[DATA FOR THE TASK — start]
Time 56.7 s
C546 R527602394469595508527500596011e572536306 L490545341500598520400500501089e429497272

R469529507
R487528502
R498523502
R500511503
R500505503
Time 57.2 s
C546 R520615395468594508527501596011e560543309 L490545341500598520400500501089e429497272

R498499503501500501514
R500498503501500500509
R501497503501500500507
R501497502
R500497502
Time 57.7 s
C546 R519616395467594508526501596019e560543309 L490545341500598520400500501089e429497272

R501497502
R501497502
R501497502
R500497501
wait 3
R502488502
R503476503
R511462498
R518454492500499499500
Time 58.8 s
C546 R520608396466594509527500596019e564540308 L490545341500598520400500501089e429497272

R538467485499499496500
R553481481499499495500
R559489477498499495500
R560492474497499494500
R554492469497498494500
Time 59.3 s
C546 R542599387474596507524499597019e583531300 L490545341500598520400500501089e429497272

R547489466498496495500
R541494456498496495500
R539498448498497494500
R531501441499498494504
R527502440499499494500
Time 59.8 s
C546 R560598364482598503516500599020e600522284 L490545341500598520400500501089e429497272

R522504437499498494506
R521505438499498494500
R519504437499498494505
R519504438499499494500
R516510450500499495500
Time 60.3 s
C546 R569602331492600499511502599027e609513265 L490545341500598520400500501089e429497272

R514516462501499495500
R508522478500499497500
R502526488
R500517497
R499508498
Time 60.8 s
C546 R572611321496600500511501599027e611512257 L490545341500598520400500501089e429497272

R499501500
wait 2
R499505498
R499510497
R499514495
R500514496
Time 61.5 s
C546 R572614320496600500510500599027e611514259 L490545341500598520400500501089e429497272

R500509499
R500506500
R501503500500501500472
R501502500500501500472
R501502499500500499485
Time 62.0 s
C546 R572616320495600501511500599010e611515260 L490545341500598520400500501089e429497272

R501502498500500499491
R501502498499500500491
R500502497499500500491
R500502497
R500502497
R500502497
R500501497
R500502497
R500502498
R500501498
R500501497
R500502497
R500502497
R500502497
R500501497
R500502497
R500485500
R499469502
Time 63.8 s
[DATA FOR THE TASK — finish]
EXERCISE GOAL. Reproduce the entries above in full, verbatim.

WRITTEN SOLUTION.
Time 56.7 s
C546 R527602394469595508527500596011e572536306 L490545341500598520400500501089e429497272

R469529507
R487528502
R498523502
R500511503
R500505503
Time 57.2 s
C546 R520615395468594508527501596011e560543309 L490545341500598520400500501089e429497272

R498499503501500501514
R500498503501500500509
R501497503501500500507
R501497502
R500497502
Time 57.7 s
C546 R519616395467594508526501596019e560543309 L490545341500598520400500501089e429497272

R501497502
R501497502
R501497502
R500497501
wait 3
R502488502
R503476503
R511462498
R518454492500499499500
Time 58.8 s
C546 R520608396466594509527500596019e564540308 L490545341500598520400500501089e429497272

R538467485499499496500
R553481481499499495500
R559489477498499495500
R560492474497499494500
R554492469497498494500
Time 59.3 s
C546 R542599387474596507524499597019e583531300 L490545341500598520400500501089e429497272

R547489466498496495500
R541494456498496495500
R539498448498497494500
R531501441499498494504
R527502440499499494500
Time 59.8 s
C546 R560598364482598503516500599020e600522284 L490545341500598520400500501089e429497272

R522504437499498494506
R521505438499498494500
R519504437499498494505
R519504438499499494500
R516510450500499495500
Time 60.3 s
C546 R569602331492600499511502599027e609513265 L490545341500598520400500501089e429497272

R514516462501499495500
R508522478500499497500
R502526488
R500517497
R499508498
Time 60.8 s
C546 R572611321496600500511501599027e611512257 L490545341500598520400500501089e429497272

R499501500
wait 2
R499505498
R499510497
R499514495
R500514496
Time 61.5 s
C546 R572614320496600500510500599027e611514259 L490545341500598520400500501089e429497272

R500509499
R500506500
R501503500500501500472
R501502500500501500472
R501502499500500499485
Time 62.0 s
C546 R572616320495600501511500599010e611515260 L490545341500598520400500501089e429497272

R501502498500500499491
R501502498499500500491
R500502497499500500491
R500502497
R500502497
R500502497
R500501497
R500502497
R500502498
R500501498
R500501497
R500502497
R500502497
R500502497
R500501497
R500502497
R500485500
R499469502
Time 63.8 s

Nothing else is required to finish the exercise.